2025.03.10 議会運営
第97回 100条委員会における調査
秘密会と非公開の会議の大きな違いは、会議における審査状況を外部に漏えいした場合の責任の違いである。
秘密会における秘密性のある事項を外部に漏えいした場合は、漏えいした委員は秘密漏えいに該当し、法134条における懲罰の対象となる場合がある。
【法134条】
① 普通地方公共団体の議会は、この法律並びに会議規則及び委員会に関する条例に違反した議員に対し、議決により懲罰を科することができる。
対して非公開の会議の場合は、そこに参加した議員が会議の情報を第三者に漏えいしても、秘密漏えいに該当せず、懲罰の対象とならない。議員としての政治倫理に反するものとして事実上の取扱いである辞職勧告決議等の対応しかとりえない。
100条調査権には、①目的上の制約、②司法権との関係による限界、③検察権との関係による限界、④執行機関との関係による限界、⑤基本的人権との関係による限界がある。
100条調査を終了した後、調査の状況においては対象案件に対する違法な行為又は不適当な行為が発見される場合がある。
この場合における100条調査の限界としては、刑法上の違法行為に対して100条調査に基づき議会が告発することはできない。そもそも議会は地方公共団体の一機関であり、法人の代表者でないため告発する権限を有することができないこと、さらに刑法上の告訴は被害者本人又は被害者の法定代理人しか原則として行うことができない。
民法上の不法行為については当事者適格があるかどうかということになるが、第三者である議会又は議員が当事者適格を有すると考えることは難しいことから、100条調査において違法な行為が発見されたとしても、原則として告発することは難しいと考える。
100条調査における告発は、告発する権限を本来有しない議会に、100条調査を行う上で一定の場合に法100条9項に基づき例外的に告発の権限を付与したものであるといえる。
【法100条】
⑨ 議会は、選挙人その他の関係人が、第3項又は第7項の罪を犯したものと認めるときは、告発しなければならない。但し、虚偽の陳述をした選挙人その他の関係人が、議会の調査が終了した旨の議決がある前に自白したときは、告発しないことができる。

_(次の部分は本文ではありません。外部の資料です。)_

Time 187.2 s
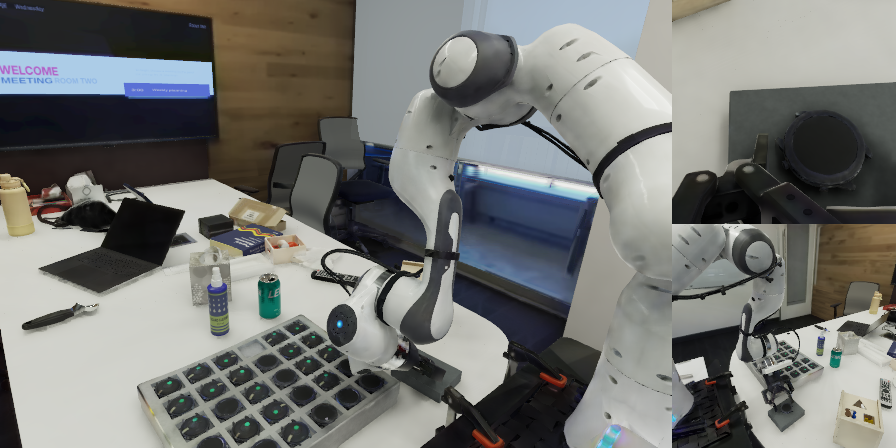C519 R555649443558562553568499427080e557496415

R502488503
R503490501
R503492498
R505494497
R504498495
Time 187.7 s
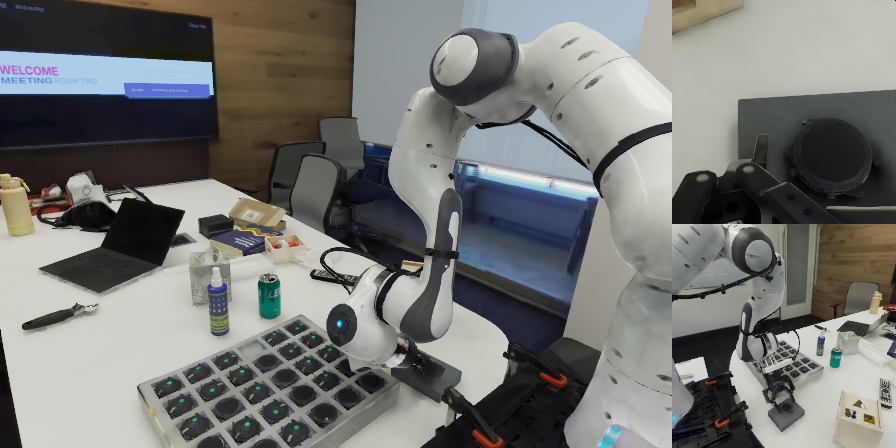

③ 第1項後段の規定により出頭又は記録の提出の請求を受けた選挙人その他の関係人が、正当の理由がないのに、議会に出頭せず若しくは記録を提出しないとき又は証言を拒んだときは、6箇月以下の禁錮又は10万円以下の罰金に処する。
⑦ 第2項において準用する民事訴訟に関する法令の規定により宣誓した選挙人その他の関係人が虚偽の陳述をしたときは、これを3箇月以上5年以下の禁錮に処する。
なお、一定の場合とは、①選挙人その他の関係人が正当な理由なく議会に出頭しない場合、②選挙人その他の関係人が正当な理由なく議会に記録を提出しない場合、③選挙人その他の関係人が正当な理由なく証言を拒絶した場合、④宣誓した選挙人その他の関係人が虚偽の陳述をした場合である。
100条調査終了後に対象となった調査事件に対して議会ができることは、調査に基づき議会としての調査に対する意思をまとめ、解決又は再発防止のための提言をすることである。その提言等は法的強制力を有さず、事実上の効力しか有さない。そのため、本問におけるように住民の代表機関である議会としての意思を無視し、自分の正当性を述べ、何ら対応しないこともありえる。これらの対応には、選挙で住民意思が表明されることによりなされるほかないといえる。
100条調査は、地方公共団体の議会が唯一強制力を有しながら告発する権限まで付与された強力な権限であるが、実務上は執行機関に対して強制力まで有するものではないため、長の対応によってはその調査結果が活かしきれないことがあることに留意を要する。